Pulse. It's MAGIC. It works exactly like all the advertisements say it does.
The Nokia Internet Tablet.
Have you and has anyone else thought about using a Internet tablet from Nokia - the N810 as a note-taking device ?
Its as small as an iPhone but has a lot of functions built in - has a hardware keyboard as well. Whoever in a sane mind will want to note down notebook after notebook on a soft keyboard.
There are some nice softwares for it for note-taking - Evernote, Liqbase - which is great and infinitely scrollable, and some more out there. Look at the Maemo software list under maemo.org.
I can't recommend liqbase, unless you've found more functionality than I have. I have been taking hand-written text notes and sketches, and now I want to move them out of the N810. Some I want to drop into corporate email, others I want to drop into a copy of Microsoft OneNote, which is where my notes from longer meeting are. So far it looks like I'll have to use the x11vnc package to display my N810 screen onto my laptop using VNC, and take snapshots of the displayed window...

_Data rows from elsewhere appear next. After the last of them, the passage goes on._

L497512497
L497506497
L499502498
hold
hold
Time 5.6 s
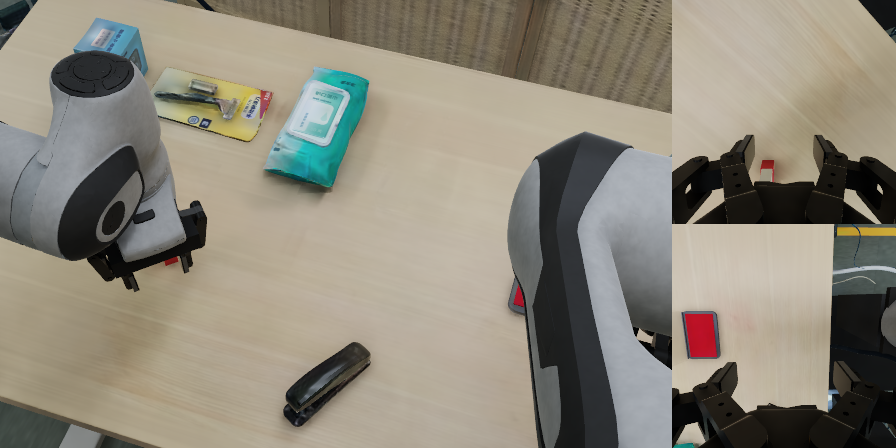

I commented on liqbase, but not on the N810 hardware. I'd strongly recommend *the hardware*, but don't feel I've found the right note-taking software for it.
You may also want to try http://maemo.org/downloads/product/OS2008/xournal/.
If price and practicality are priorities as they should be, I would suggest a used thinkpad X41 tablet.
I recently picked up a Lenovo x200T and have to say that it's a great machine. I use a combination of onenote and Blubeam pdf Revu. I rarely carry notebooks with me, aside from a lab notebook.
Any good active digitizer tablet is a sweet setup. I get about 7-8 hours batt life on a 5 month old battery with wireless connectivity, enough for most days without needing a charger.
What about e-paper? Doesn't Sony's latest have a touch screen?
Definitely Microsoft's OneNote suite and a tablet pc.
Use syncplicity or one of the hundred other computer syncing utilities on the internet to keep your computers synced.
Alternatively, you can use Evernote, but i feel for large-scale notes, OneNote would do the job better.
Evernote is still a pretty slick app for remembering things, I would recommend checking it out regardless!
I've used three "digital notepads" in the last decade:
CyberPad by Addesso - LOUSY build quality.
CrossPad by Cross. Great quality, so-so software. Still wish my wife had not thrown it away while I was traveling.
Currently: Digimemo. Software is OK. You can even teach it "shorthand." The pen is mediocre and, as I have carpal tunnel, I cannot use it for a long period of time.
I'd like to try an iLiad, but don't have a spare $800 for experimenting.
How about a SolidTek Digital Notepad? It stores your notes, which you can later upload to any computer with digital handwriting recognition. This is a slightly better option than something like a LightScribe pen, which requires special paper. This won't recognize your writing on the spot of course, but it's great in form factor and in usability.